Branches can be used for anything — you can have a separate branch for every little feature you wish to experiment with. You can blow branches away whenever you want, giving you the freedom to experiment without ever having to worry about breaking the repository. If one of your branches produces something you like, you can always merge it back into the master branch, or some other widely-used branch.

Listing branches: git branch [-r | -a]

To get a full listing of all branches in your local repository, run the command

git branch

To get a full listing of all branches on all registered remotes, run the command

git branch -r

To get a full listing of all branches on both your local repository and all registered remotes, use the command

git branch -a

Creating a new branch: git branch <branch_name>

To create a new branch, use the command:

git branch [--track] <branch_name> [starting_point]

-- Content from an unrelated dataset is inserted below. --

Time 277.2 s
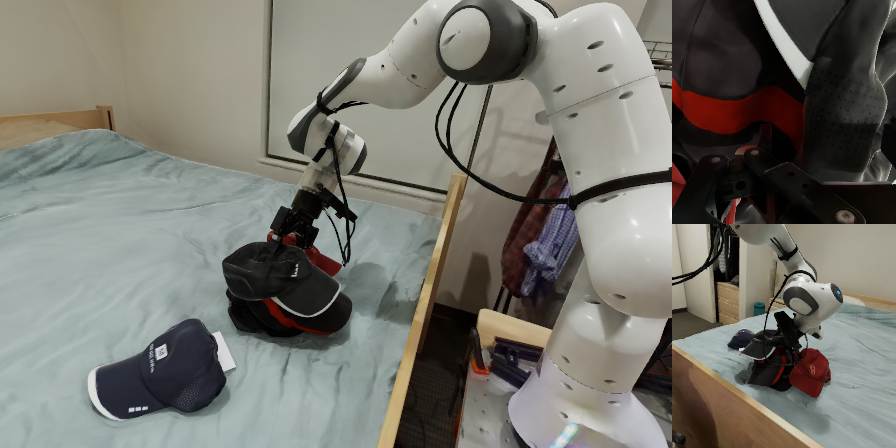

You can optionally create your new branch to "track" from a specified remote branch (starting_point) using the optional arguments shown above. If you just specify a branch_name, your new branch will be created from your current HEAD (the current state of your current branch, discarding any staged or unstaged changes that have not been committed).

As an example, I will use my Amber git repository, whose main remote is called origin (as is the case with all cloned repositories — see the section on remotes below):

git branch parmed

Will create a new branch called "parmed". If there is also a branch on the Amber git server called "parmed" that I want my new branch to follow, I need to amend the above command to

git branch --track parmed origin/parmed

Changing branches: git checkout <branch_name>

To change branches, you need to use the command

git checkout <branch_name>

Some things that may prevent you from successfully changing branches are if you have unstaged changes that conflict with changes between your current branch and your destination branch. You may have to fix these conflicts (or stash them, see below) before you change branches.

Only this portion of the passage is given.